Brian’s employer was wonderful and did not let him resign his position.  They supported him with extra administrative services and redeployed other staff to help him with his role.  This was an extraordinary thing for them to do and I do not know of anyone else who was treated so compassionately by their employer.  My workplace was also wonderful, understanding that my changing circumstances needed flexibility and they did what they could to support me until I had to retire 2 years ago.


Following the shock of diagnosis we decided to get on with life as best we could.  We followed all the advice about getting Enduring Power of Attorney and Guardianship sorted very quickly and put all the paper work in a drawer and forgot about it.  We organised a “last big holiday” and had another honeymoon in Tahiti – at the end of the first year we felt so good we had a second “last big holiday” and went to Switzerland and Alaska.  By the end of the next year we knew such things were too hard for Brian to manage – flights and hotels became frightening for him. We had a few long weekends away with friends but being away from home, long car trips, public toilets, and restaurants caused Brian to be fearful and me to be so stressed that none of these things continued to be fun.  Our last holiday was with our two sons in North Queensland in 2013 – they had a great time but Brian and I had to stay in the apartment in the air conditioning for most of the trip.


The biggest impact on our lives was the changes the disease caused in our relationship and the relationship between our two sons.   As Brian became more dependent on me I became more like his mother than his wife.  It is hard to keep a “normal” married life when one of you is so dependent on the other.  Our boys have felt the loss of their Dad.  The very close relationship they had with him as they were growing up has died and their sadness is very evident.

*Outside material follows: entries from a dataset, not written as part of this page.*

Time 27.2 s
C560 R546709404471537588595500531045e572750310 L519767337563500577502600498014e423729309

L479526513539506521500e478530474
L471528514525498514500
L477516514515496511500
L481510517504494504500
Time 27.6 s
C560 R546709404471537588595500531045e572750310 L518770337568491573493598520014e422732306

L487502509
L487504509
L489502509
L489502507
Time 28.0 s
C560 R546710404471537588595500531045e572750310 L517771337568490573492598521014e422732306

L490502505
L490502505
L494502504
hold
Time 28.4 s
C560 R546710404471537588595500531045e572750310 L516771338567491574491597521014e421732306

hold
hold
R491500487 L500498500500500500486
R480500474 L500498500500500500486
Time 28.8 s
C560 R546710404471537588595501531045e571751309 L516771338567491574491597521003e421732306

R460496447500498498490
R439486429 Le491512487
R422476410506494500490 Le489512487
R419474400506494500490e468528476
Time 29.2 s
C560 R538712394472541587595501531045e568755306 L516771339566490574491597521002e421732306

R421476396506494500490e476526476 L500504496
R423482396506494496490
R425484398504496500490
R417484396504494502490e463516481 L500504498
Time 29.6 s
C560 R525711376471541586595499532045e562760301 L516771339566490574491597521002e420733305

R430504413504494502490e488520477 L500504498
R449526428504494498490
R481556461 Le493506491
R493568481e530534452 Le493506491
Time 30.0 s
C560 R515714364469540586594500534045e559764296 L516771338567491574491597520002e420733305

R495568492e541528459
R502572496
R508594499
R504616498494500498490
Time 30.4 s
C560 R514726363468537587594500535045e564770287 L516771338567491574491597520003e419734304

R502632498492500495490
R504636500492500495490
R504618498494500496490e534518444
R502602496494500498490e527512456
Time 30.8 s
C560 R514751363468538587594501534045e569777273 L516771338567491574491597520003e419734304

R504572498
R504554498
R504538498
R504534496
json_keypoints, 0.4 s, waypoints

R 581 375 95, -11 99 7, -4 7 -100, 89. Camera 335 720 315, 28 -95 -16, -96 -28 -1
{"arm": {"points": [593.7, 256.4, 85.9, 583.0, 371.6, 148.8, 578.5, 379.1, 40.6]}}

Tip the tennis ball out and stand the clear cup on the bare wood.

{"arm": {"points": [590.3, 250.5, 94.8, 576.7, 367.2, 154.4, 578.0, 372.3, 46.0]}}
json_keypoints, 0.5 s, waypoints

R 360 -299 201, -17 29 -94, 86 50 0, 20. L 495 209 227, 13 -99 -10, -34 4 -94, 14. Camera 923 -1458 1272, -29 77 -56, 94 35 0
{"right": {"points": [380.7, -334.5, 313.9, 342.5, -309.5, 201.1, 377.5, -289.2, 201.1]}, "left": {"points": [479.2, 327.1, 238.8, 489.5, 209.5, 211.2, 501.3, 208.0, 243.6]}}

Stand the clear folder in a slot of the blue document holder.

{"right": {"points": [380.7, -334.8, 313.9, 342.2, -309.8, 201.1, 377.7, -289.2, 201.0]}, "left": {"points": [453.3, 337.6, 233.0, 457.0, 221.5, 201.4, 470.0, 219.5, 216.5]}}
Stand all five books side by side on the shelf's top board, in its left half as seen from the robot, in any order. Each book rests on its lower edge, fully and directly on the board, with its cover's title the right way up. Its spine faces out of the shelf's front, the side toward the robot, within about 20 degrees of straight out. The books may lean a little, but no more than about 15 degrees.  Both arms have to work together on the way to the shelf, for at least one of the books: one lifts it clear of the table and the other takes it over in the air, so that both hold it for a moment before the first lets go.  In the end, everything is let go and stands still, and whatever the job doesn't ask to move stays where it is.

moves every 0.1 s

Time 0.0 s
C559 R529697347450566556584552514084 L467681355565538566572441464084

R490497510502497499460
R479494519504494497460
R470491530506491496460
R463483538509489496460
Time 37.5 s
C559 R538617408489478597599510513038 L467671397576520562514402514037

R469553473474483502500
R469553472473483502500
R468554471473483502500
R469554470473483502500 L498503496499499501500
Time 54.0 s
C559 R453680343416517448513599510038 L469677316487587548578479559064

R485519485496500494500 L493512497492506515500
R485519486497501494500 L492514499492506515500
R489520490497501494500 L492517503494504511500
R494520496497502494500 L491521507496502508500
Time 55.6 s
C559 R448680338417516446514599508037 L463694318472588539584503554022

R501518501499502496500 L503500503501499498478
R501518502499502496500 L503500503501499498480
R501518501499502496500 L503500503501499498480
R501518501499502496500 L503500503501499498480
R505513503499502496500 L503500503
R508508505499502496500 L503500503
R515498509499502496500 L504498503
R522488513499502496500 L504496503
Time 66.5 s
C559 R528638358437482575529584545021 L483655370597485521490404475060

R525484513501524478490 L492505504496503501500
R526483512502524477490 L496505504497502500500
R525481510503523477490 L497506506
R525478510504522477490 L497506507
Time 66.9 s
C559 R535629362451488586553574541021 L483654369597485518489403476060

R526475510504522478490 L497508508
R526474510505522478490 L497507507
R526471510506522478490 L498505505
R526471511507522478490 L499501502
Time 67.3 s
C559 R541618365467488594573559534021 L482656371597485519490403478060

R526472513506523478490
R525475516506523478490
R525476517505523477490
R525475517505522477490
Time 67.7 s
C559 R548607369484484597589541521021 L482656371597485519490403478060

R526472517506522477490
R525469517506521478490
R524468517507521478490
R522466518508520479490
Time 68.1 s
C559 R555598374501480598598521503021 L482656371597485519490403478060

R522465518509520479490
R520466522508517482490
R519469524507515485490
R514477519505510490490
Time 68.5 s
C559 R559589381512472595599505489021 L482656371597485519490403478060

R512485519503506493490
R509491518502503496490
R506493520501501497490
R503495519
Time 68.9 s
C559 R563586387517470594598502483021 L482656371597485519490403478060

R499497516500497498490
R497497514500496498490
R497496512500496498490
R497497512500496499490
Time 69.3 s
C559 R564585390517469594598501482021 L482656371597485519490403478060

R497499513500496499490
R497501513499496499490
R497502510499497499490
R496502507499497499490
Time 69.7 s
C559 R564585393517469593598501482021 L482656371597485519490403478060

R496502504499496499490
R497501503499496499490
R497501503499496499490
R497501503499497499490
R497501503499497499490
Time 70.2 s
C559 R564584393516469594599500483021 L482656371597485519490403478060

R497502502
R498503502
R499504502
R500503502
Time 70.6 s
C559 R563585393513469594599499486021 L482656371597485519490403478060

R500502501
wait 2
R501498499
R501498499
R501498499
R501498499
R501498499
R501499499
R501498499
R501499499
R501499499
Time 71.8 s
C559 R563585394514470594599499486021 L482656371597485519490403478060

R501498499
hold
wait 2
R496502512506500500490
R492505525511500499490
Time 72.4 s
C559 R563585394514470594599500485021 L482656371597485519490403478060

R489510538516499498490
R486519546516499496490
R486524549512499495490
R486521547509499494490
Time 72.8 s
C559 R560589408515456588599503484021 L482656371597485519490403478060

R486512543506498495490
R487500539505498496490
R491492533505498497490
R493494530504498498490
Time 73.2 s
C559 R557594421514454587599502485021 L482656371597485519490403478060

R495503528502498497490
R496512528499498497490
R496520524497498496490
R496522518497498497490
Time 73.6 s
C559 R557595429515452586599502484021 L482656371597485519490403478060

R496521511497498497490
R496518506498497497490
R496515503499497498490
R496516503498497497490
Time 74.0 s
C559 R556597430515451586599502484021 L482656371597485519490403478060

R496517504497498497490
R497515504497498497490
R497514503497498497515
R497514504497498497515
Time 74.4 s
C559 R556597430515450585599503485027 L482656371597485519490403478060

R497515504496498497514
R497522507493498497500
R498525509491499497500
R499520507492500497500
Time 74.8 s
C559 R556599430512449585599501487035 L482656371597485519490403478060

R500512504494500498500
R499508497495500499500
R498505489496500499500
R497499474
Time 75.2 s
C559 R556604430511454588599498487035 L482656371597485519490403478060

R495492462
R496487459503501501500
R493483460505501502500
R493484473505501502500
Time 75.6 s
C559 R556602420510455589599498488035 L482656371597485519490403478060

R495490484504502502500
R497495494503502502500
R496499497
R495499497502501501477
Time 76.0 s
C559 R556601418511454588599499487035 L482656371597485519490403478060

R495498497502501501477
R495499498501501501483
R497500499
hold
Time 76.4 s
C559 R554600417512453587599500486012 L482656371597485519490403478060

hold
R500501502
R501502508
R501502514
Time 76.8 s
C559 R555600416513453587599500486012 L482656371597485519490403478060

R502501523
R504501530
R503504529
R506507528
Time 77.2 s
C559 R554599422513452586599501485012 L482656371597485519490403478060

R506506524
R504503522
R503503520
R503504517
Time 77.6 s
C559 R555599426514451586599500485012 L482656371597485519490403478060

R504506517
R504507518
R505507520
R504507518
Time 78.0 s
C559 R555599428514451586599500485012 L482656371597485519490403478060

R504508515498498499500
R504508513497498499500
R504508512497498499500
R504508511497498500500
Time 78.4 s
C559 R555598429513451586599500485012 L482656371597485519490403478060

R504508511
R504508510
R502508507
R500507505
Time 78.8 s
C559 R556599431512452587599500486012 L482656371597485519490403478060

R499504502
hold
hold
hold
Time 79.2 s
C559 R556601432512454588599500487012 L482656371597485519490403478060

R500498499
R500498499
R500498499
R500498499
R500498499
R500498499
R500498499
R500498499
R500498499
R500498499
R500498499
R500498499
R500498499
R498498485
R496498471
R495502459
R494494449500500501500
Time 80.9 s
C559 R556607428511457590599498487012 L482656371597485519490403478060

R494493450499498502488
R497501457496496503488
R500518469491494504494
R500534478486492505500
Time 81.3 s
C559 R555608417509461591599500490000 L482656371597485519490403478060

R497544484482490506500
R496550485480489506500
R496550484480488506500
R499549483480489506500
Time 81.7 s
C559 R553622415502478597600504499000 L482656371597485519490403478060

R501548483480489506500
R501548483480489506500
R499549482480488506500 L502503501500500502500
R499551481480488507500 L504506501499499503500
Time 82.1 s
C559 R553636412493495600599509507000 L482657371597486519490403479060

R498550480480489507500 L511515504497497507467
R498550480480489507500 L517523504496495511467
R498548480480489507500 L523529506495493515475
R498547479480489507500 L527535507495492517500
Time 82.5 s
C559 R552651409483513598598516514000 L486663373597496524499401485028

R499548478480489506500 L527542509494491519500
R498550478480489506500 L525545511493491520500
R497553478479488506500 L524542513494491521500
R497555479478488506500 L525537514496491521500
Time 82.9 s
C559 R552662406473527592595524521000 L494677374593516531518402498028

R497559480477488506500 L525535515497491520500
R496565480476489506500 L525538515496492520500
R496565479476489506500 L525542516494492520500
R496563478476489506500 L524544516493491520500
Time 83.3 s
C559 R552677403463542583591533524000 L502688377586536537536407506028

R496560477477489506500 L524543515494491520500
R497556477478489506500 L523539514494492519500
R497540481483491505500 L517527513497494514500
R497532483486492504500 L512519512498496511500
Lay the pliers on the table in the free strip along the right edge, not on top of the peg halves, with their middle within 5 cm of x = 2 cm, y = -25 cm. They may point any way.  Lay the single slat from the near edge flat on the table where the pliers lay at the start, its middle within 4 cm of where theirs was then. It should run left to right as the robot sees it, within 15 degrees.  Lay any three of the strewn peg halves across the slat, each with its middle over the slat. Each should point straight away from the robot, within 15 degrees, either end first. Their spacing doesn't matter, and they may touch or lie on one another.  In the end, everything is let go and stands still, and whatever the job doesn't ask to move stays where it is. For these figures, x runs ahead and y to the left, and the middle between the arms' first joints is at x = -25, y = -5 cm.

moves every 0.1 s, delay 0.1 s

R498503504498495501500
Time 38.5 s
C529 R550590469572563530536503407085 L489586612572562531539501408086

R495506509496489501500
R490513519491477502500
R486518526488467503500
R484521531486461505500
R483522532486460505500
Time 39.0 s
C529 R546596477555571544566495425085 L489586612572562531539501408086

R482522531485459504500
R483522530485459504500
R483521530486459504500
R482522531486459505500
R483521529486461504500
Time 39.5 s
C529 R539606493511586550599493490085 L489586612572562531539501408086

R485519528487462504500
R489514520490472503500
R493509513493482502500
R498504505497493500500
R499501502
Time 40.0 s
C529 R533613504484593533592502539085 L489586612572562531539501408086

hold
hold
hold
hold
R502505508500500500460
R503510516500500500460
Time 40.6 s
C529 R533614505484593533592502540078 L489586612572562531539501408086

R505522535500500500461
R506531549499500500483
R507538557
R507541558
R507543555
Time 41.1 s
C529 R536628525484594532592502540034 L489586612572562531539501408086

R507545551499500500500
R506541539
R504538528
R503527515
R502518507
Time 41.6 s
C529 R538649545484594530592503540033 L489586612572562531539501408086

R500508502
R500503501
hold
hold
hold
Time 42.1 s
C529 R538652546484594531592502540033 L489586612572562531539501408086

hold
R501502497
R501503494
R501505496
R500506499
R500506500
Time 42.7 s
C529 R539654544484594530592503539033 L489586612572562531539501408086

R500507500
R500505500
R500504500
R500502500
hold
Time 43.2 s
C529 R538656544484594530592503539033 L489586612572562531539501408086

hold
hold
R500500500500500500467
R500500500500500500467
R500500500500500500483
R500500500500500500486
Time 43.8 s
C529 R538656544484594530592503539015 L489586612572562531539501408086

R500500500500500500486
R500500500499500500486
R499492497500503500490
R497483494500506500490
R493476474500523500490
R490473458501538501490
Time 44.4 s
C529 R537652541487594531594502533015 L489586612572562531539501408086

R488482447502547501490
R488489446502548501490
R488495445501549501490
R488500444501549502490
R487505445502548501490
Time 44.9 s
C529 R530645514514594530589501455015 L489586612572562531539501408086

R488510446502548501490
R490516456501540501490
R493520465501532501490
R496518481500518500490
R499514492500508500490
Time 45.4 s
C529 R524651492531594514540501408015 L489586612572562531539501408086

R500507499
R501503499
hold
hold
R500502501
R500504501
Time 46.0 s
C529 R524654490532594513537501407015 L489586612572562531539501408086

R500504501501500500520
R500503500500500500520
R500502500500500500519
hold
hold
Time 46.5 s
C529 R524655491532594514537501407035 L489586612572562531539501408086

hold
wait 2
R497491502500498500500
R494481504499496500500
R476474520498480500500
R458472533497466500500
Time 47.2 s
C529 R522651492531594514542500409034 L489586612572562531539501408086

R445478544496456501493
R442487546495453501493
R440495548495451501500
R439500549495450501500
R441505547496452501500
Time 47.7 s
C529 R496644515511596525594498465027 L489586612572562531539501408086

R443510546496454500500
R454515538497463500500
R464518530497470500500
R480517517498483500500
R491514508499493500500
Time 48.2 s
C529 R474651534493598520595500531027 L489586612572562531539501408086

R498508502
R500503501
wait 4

Brian now receives palliative care.  His disease has been aggressive and unrelenting.  I care for him at home still.  He is nonverbal and immobile.  He sleeps most of the time and we have a hospital bed in our downstairs study where we both sleep now.  Our downstairs toilet and laundry have been converted to an accessible bathroom.  We have quite a large home but I rarely go upstairs now.  We were lucky that our house lent itself so well to our new needs.  Everywhere downstairs is tiled and open plan so we can move his day chair and his shower chair easily from room to room.  I use an electronic lifter to get Brian in and out of bed.


Our youngest son still lives at home and he has suffered the most from his father’s decline.  Where I have been willing to accept the changes and roll with them our son has withdrawn completely from his dad and just pretends he is not here.  He does not eat meals with us as he hates to see me feeding Brian.  He does not attempt to speak to him, although I sometimes find him standing silently over his Dad when he thinks I am not around. Our son has become angry and even abusive at times but I cannot persuade him to get grief counselling or to see a psychologist.  I sometimes wonder if I am sacrificing him for his Dad, but I feel it is my duty to look after my husband and cannot send him to a facility where I know he will get less attention and not as good care as I can still give him. Besides, I love him dearly and just want him around.


We have led a blessed life.  We have had a wonderful relationship since we were teenagers.  Brian always earned good money and for 10 years we lived in England taking advantage of our proximity to Europe to travel as often as we could.  We have travelled extensively, never had any debts, raised two beautiful young men, come from wonderful supportive families and have the most loyal friends in the world. I would not change anything in our lives.  There is nothing we could have done to prevent this disease.  Brian ate healthily, exercised regularly, did not drink or smoke and was a brilliant student who was still studying when he turned 50.  So much for the use it or lose it theory!  While there is no cure for this damn disease I just wish it did not move so cruelly slow.